At which point - but not earlier! - you just make your ORM print the queries, fix them manually (or write them from scratch). You then can ditch the ORM, use it as a query builder DSL only, or use escape hatches provided by the ORM to inject raw SQL.
Don't use ORMs as a crutch to get away with not knowing SQL, that's bad. However, saving "a bit" - and with good ORMs, that "bit" is quite large - of time in the beginning is often very valuable. Just have a clear "exit strategy" for when (and in 90% of projects, if) it's needed.
more like, when it comes to complex data structures and logic, i will do that outside of sql. I'll do a join with sql no problem, by the time we're doing multiple inner joins I usually prefer to just do multiple sql queries. I don't care about performance that badly.

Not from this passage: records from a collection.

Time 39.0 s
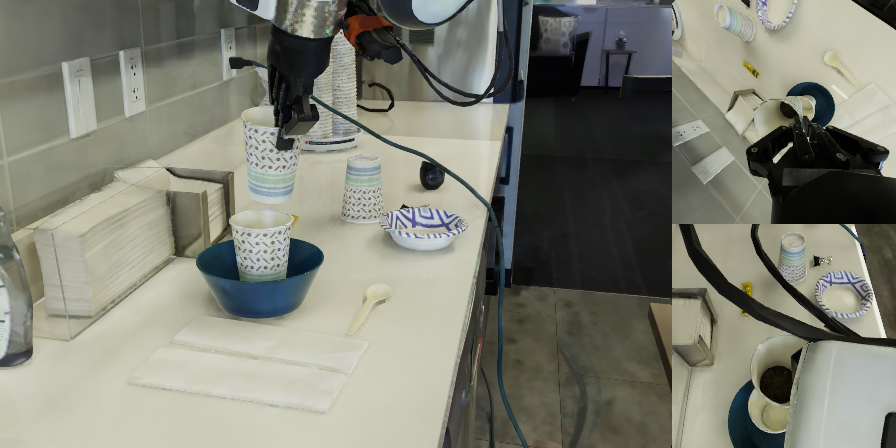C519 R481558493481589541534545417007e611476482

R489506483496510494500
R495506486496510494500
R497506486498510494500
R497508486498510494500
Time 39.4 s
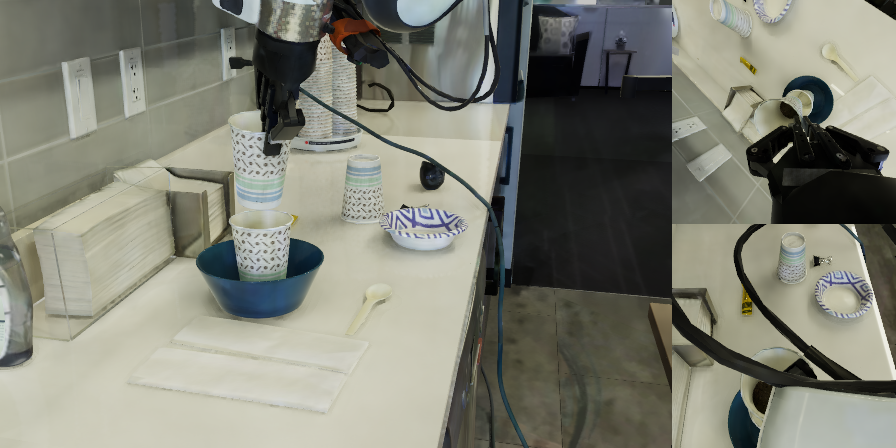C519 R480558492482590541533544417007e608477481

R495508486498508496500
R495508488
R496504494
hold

That’ll often not scale to millions of records. Letting the database optimizer find the optimal execution path instead of doing it procedurally elsewhere might result in “finishes in 5 minutes”, versus “doesn’t fit in a night”.
Costs are another reason to optimize queries, long running, inefficient queries will be a lot more expensive on things like snowflake than more efficient queries.
Also good to note that unlike many other forms of AI, the SQL query optimizer AI is not a black box. It will tell you exactly how it thinks your data can be retrieved in the fastest way if you ask it to explain its plan for your query.
2. Combining and slicing data is a craft, and doing it subtly wrong in one step can lead to fatal errors in the outcome.
And most importantly, it can be very difficult to notice. Numbers don't smell.
That is why I would be very hesitant to give a slightly more than trivial task to an engine that fails 25% of the time.
But I guess that is the same as any other programming task. Just that other programming tasks require a lot of boilerplate where an AI can help. SQL is much more straight to it.
Maybe it could be useful to ask questions that are similar to writing testcases "how can I verify that my query is doing the right thing"?